Put up or shut up

Current calls for ‘interdisciplinarity’ are frequently little more than lip-service. The Arts are worth more than that.

I recently had a funding application rejected. I was upset for a few days, but I’ve moved on. There’s no point in stressing about the past.

BUT. There’s one thing I really, really need to say.

The feedback on my application was pretty obviously a “we have too many decent applications, find a hole in this one or die trying” kind of situation, but that’s not even what really frustrates me. It’s the aspect of it that they chose to consider a ‘hole.’ It was also all of two sentences in response to a thirty-page application that took months of preparation, but that’s by-the-by.

I had included an interdisciplinary collaboration with a graphic artist that would also have ticked a lot of the ‘public engagement and impact’ boxes that funders are so keen on (you have to show the broader social value of your work – it’s not enough for it to just be interesting).

This was the ‘hole’ – and the aspect of it they chose to focus on was the cost.

I come from a family of ‘creatives.’ My mother is an artist, my father is a musician, my aunt was a ceramicist, and all my friends and acquaintances came from similar backgrounds. I spent the first 20 years of my life surrounded by people who make a living from the arts and as a result became acutely aware of how undervalued the arts are in this country.

To be blunt, people just aren’t willing to pay for them.

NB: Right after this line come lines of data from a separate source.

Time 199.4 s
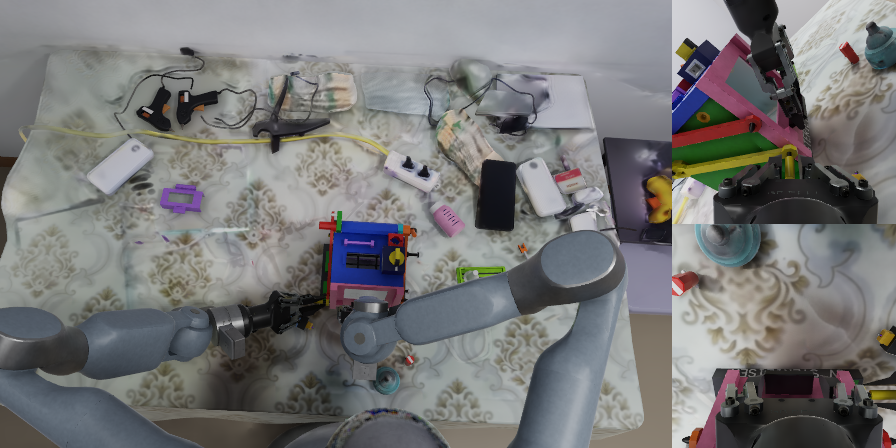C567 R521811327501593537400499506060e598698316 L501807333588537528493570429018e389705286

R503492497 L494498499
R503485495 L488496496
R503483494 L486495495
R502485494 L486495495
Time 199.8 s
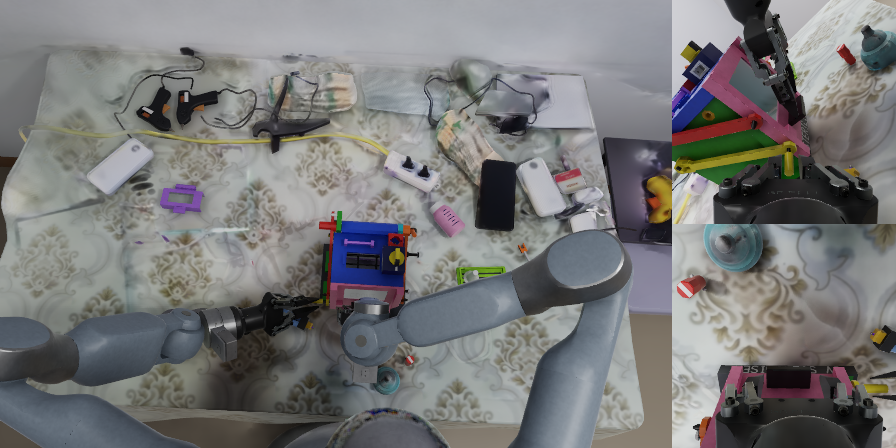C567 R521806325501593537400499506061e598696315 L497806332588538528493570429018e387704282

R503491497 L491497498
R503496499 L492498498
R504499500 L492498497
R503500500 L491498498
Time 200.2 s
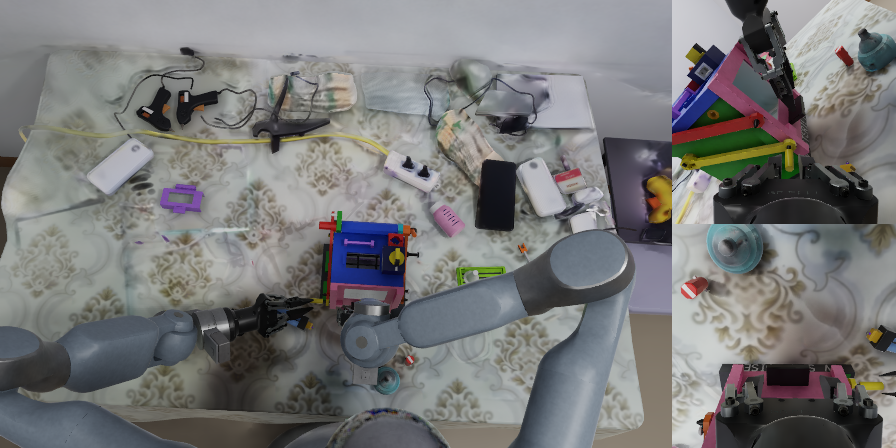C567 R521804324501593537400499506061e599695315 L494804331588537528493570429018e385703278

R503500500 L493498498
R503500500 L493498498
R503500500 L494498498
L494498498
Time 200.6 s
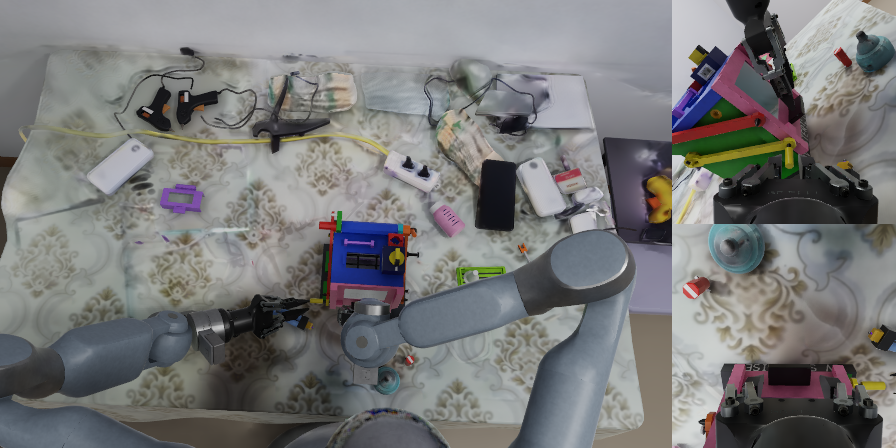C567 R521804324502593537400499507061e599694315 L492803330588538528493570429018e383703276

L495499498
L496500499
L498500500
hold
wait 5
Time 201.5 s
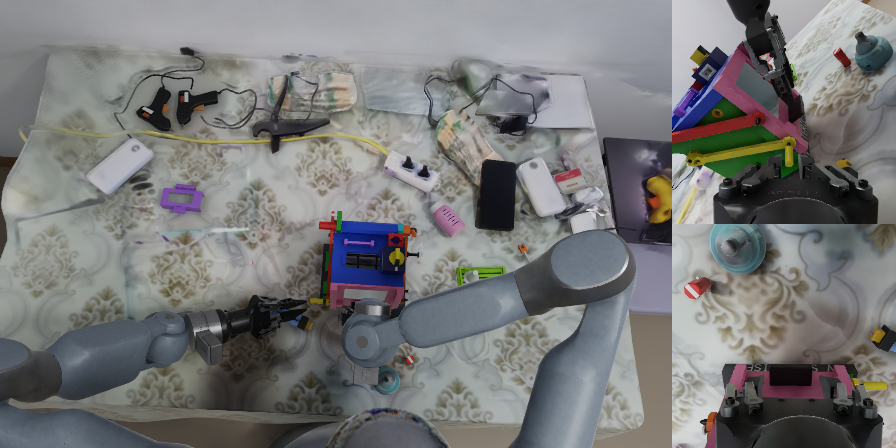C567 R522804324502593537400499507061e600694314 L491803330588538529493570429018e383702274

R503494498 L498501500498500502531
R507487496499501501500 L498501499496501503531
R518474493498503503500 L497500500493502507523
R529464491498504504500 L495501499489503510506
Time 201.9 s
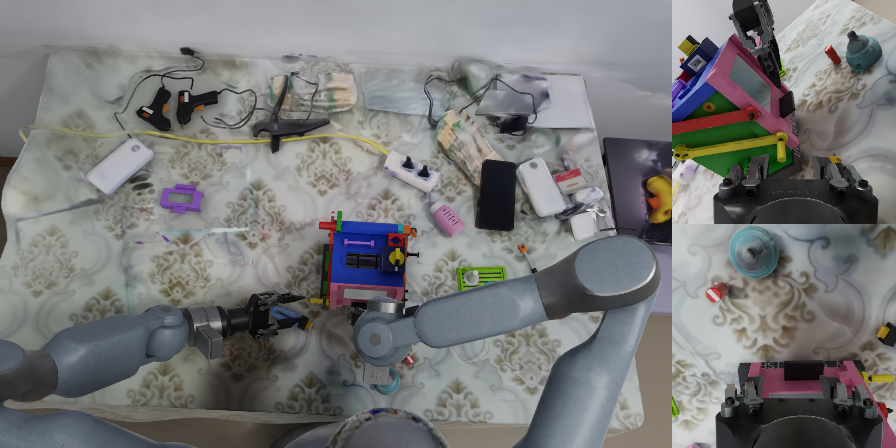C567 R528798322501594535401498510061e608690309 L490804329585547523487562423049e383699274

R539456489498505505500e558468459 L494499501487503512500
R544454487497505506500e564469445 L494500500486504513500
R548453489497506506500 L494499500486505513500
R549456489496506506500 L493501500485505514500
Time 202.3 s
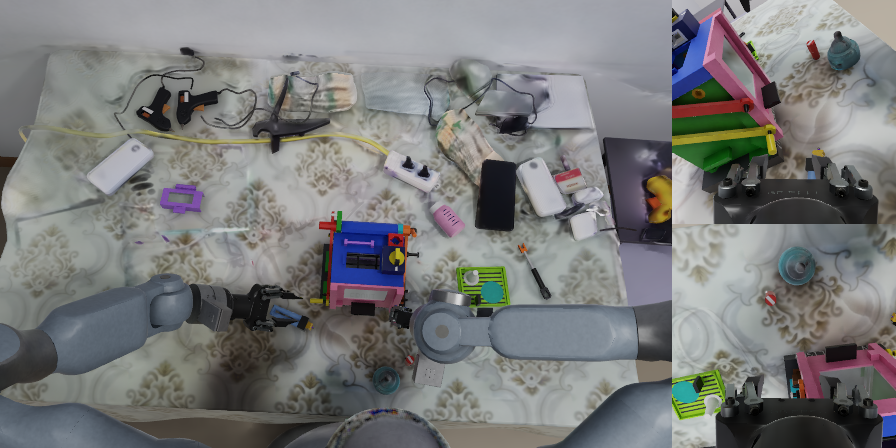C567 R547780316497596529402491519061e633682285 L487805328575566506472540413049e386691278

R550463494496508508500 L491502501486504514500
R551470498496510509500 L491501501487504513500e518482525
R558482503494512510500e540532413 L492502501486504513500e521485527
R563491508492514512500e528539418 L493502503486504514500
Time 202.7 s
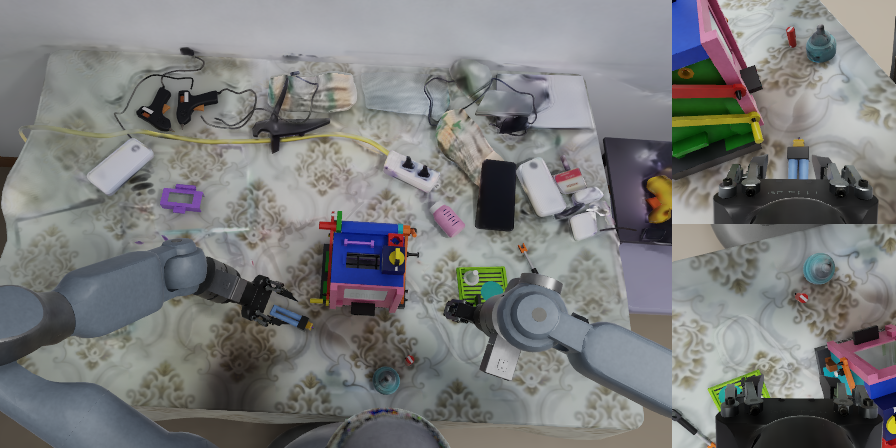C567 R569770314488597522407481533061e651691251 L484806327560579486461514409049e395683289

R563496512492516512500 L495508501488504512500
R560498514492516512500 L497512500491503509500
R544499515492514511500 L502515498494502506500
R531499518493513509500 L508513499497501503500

Photo by Steve Johnson on Pexels.com

To be a professional creative requires talent and passion, yes – but it also requires time spent studying, costly materials that have to be constantly replaced, and daily exertion and practice. When you hire a string quartet, you’re not really paying for the hour you want them to play for while a bunch of uncultured nobs stuff themselves with crab cakes. You’re paying for the years they spent at music college, the hours of instrumental lessons, the instruments themselves, the weeks of practice they spent preparing for your little soiree, the music (sheet music is expensive, and photocopying is illegal because it’s all copyrighted), the travelling expenses, the tuxedos and the concert uniforms. It all adds up, and at the end of the day the musicians need to make a profit in order to, y’know, eat.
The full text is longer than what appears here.